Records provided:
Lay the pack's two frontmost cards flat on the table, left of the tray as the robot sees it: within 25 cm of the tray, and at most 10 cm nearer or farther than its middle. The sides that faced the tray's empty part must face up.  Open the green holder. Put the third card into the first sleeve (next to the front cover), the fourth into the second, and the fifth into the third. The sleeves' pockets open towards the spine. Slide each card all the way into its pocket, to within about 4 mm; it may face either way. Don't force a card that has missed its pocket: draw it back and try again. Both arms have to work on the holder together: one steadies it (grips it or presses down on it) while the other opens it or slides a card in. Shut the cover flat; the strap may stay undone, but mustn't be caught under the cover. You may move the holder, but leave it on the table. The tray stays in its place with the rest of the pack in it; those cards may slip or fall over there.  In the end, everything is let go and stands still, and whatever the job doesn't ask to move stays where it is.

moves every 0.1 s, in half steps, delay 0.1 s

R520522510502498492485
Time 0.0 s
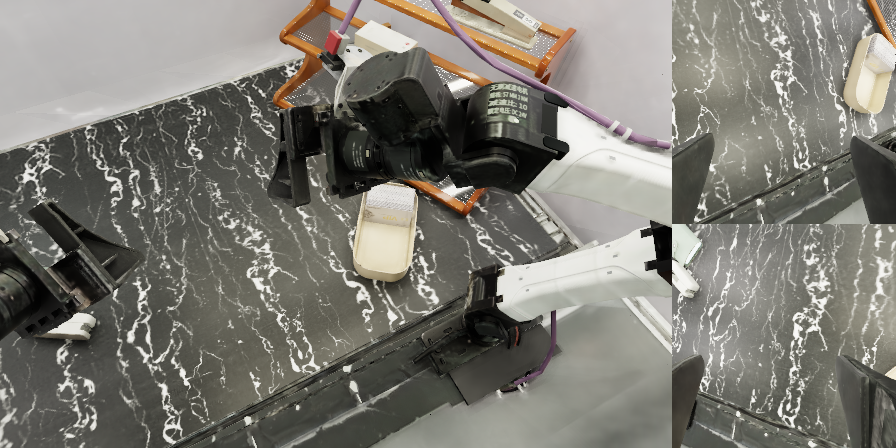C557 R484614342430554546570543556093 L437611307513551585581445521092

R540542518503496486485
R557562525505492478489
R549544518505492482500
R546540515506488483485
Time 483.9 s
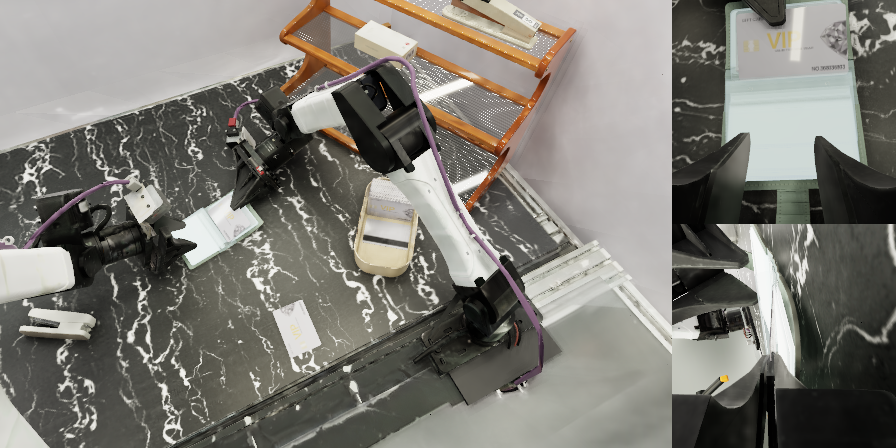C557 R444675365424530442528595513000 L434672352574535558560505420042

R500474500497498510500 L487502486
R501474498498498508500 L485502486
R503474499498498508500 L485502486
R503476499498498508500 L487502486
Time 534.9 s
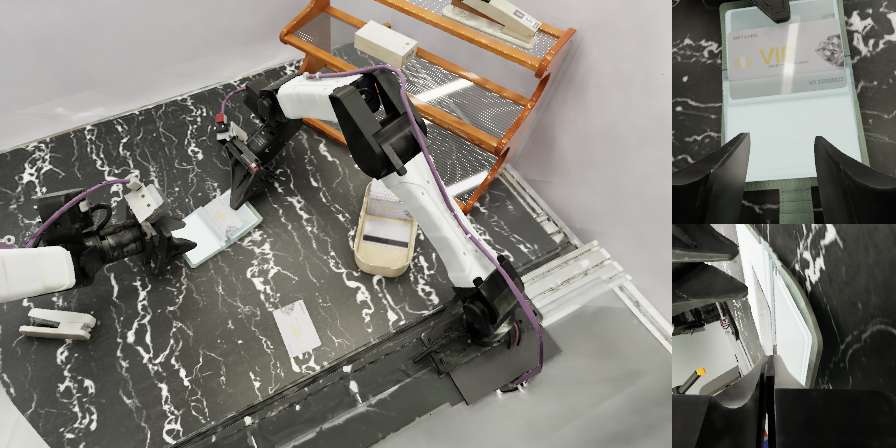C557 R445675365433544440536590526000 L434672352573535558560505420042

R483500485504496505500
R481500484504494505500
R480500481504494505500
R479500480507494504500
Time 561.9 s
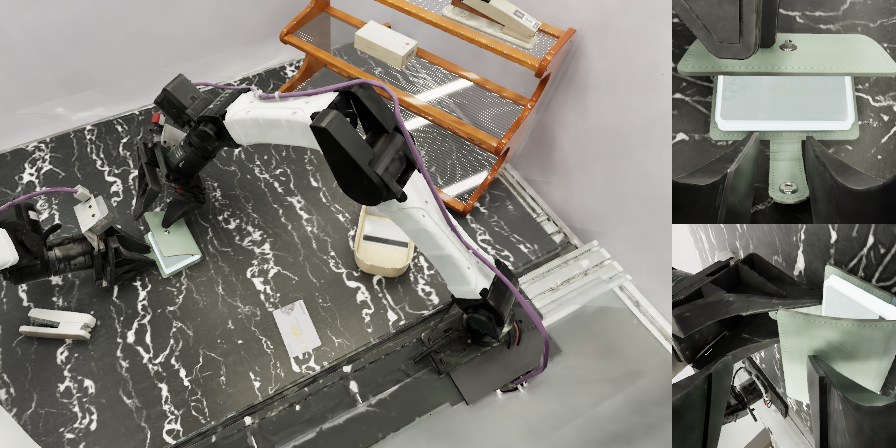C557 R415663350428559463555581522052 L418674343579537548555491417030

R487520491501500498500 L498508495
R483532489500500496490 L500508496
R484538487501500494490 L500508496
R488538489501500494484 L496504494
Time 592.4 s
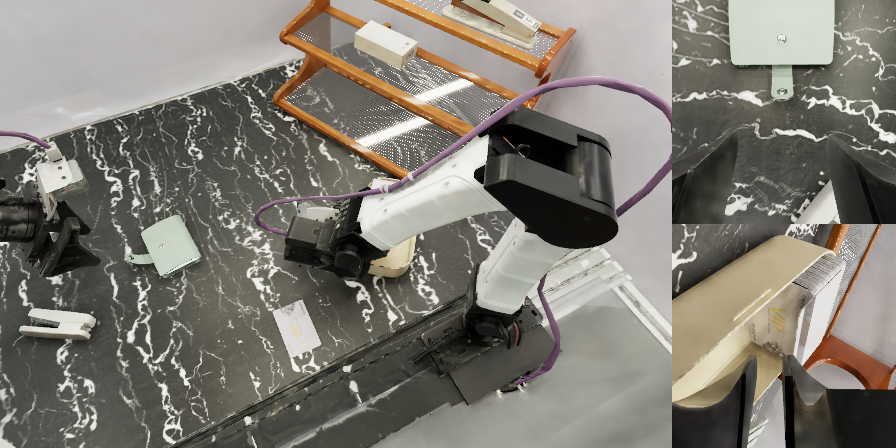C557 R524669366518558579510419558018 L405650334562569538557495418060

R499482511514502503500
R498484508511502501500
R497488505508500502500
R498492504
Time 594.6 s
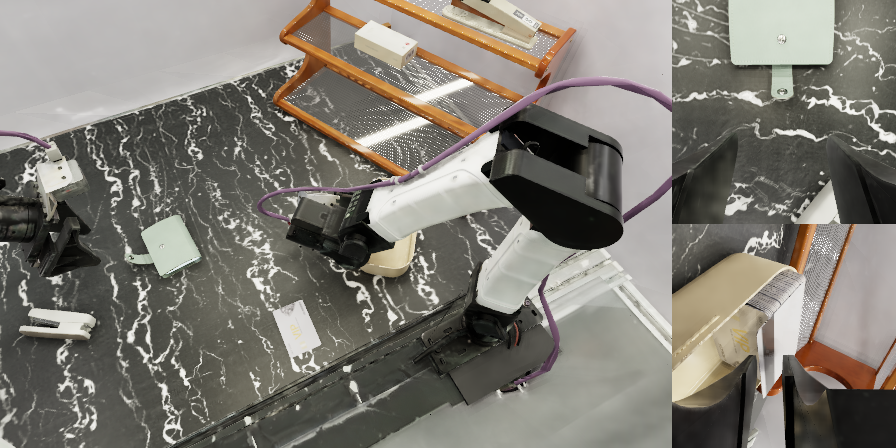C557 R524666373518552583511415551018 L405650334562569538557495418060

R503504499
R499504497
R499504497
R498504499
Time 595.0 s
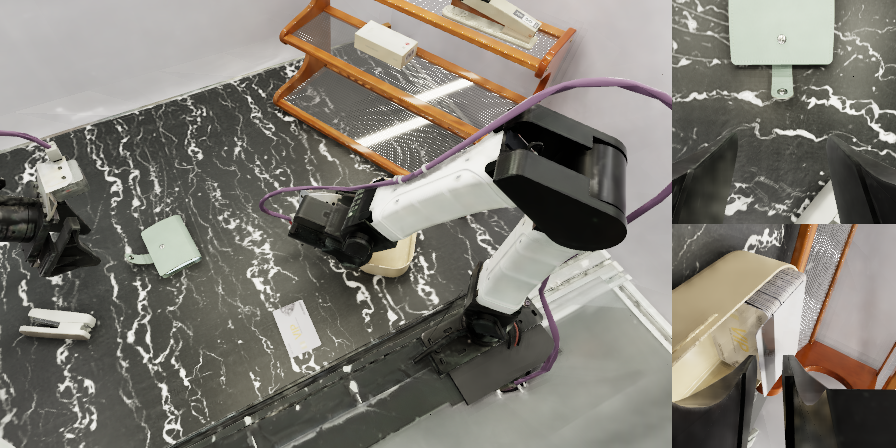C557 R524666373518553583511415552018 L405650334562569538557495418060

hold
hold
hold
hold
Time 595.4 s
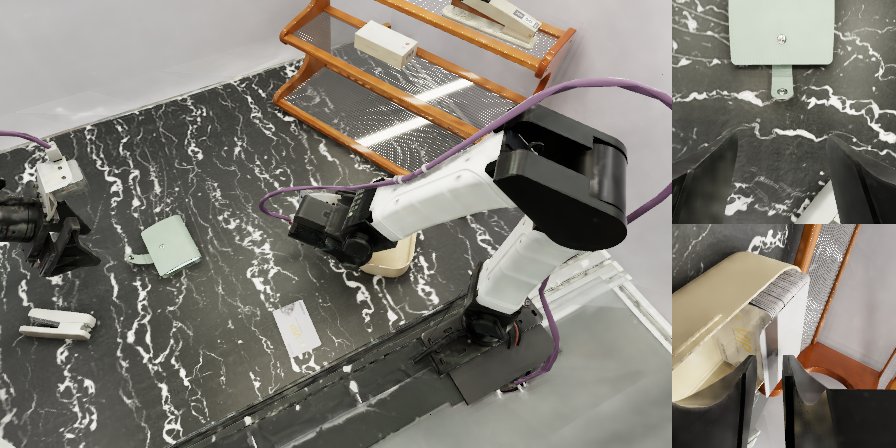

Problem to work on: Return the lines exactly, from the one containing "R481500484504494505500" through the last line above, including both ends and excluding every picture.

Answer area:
R481500484504494505500
R480500481504494505500
R479500480507494504500
Time 561.9 s
C557 R415663350428559463555581522052 L418674343579537548555491417030

R487520491501500498500 L498508495
R483532489500500496490 L500508496
R484538487501500494490 L500508496
R488538489501500494484 L496504494
Time 592.4 s
C557 R524669366518558579510419558018 L405650334562569538557495418060

R499482511514502503500
R498484508511502501500
R497488505508500502500
R498492504
Time 594.6 s
C557 R524666373518552583511415551018 L405650334562569538557495418060

R503504499
R499504497
R499504497
R498504499
Time 595.0 s
C557 R524666373518553583511415552018 L405650334562569538557495418060

hold
hold
hold
hold
Time 595.4 s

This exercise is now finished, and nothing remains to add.